Lady Mondegreen, quite.
Iknklast, you really need to be giving that young twerp some chill him to the marrow stares.
The whole women of color thing is as always a red herring that gives other white liberals a permission slip to beat on women.
While I am sure that some women of colour don’t feel adequately represented as far as I can tell it’s white people doing most/all of the complaining.
So… they want to be women, but don’t want to be called women so they won’t be mistaken for women, because women are yucky. Or something? Also, black women aren’t women and need another name? Jesus fucking Christ on a pogo stick.
And we’re the ones they call “exclusionary”.
I was thinking same thing about them being called women. Then, I remembered they were defending the transsexual men. I couldn’t remember because I’ve never once heard a transsexual man rage about…anything. Hmmm, curious.
Rob #11
Me too. Its an odd category to be stuck in. Thank goodness the trans-police weren’t around to tell me that surgery and hormone treatment were obligatory.
Rob, John – my husband had similar experiences.
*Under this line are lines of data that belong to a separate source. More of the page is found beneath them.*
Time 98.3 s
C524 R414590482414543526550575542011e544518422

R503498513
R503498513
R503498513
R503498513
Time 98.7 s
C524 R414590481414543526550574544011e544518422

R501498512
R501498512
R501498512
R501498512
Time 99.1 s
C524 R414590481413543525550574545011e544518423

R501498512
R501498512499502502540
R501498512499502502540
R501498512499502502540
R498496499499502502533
Everyone assumed he was gay because he was single and a librarian (oh, the horror!). Once we got married, things seemed to equalize, and people who had run the other way when he was around actually stopped to speak to him on the street. Weird how that works, isn’t it? He had dated a woman (the same woman) for 20 years, but they never got married, so…gay.
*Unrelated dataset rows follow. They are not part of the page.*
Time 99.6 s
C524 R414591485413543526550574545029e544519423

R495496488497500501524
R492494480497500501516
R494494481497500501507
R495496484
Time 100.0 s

It’s all part of the same mess isn’t it. Meet society’s current gender expectations or else…
Applause for Athena’s joke @ 5, by the way.
Wasn’t Obama a Marxist? He had that whole Death-Panel thing going for a while, didn’t he?
Just out of interest, assuming ‘womxn’ is the plural, what’s the singular? Also, again assuming that ‘womxn’ is pronounced as ‘women’, how does one tell in conversation whether we are speaking of ‘women’ or of ‘womxn’?